No quisiera meterme en cosas que nos superan a todos y sobre todo a mí mismo. Pero me pregunto si este gran encuentro, desarrollado en el orden y la tranquilidad, no ha sido en realidad una rebelión o por lo menos una protesta, una protesta contra un mundo dominado por el ansia de lo nuevo, que por la noche ha hecho ya viejo todo lo que ha inventado por la mañana.

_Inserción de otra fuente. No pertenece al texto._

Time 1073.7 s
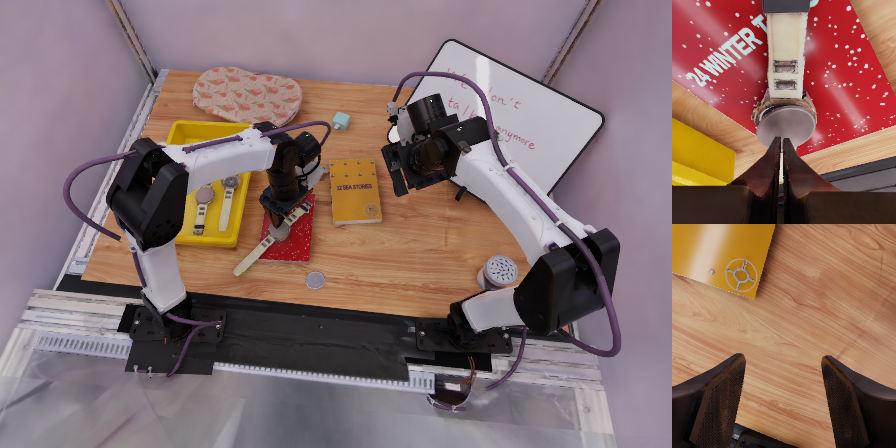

Esto es lo que me sugiere el espectáculo de estos cientos de miles de jóvenes que han peregrinado a Roma desde todo el mundo, que han asistido a los numerosos actos habiéndose informado en todo momento por medio de Internet -dispense el lector si digo un disparate, porque no tengo ni idea de lo que es Internet- y que se han arrodillado ante un Papa anciano que cree en los milagros y en las apariciones de Fátima”.
Quizá sobran las palabras. Estos días es mejor contemplar las imágenes que la prensa escrita y las televisiones nos prorcionan. Estamos viendo muchas caras jóvenes. Hasta Al-Yazyra se vuelca en programas especiales. La juventud no parece tener fronteras y la personalidad humana y espiritual de Juan Pablo II permite que conecten con él personas muy distantes y muy distintas. No dudo que alguien pueda tener la feliz idea de un libro con testimonios auténticos y genuinos de gente joven. Porque los grandes amigos merecen ser recordados. Dice la sevillana que algo se muere en el alma cuando un amigo se va: Depende. Porque hay amigos cuya marcha enriquece y, de hecho, cambian la letra de la canción dejándola más o menos así: algo renace en el alma cuando un amigo se va. Tiempo al tiempo. Los jóvenes del Papa lo intuyen de alguna manera. Y no me parece arriesgado decir que lo verán hecho realidad.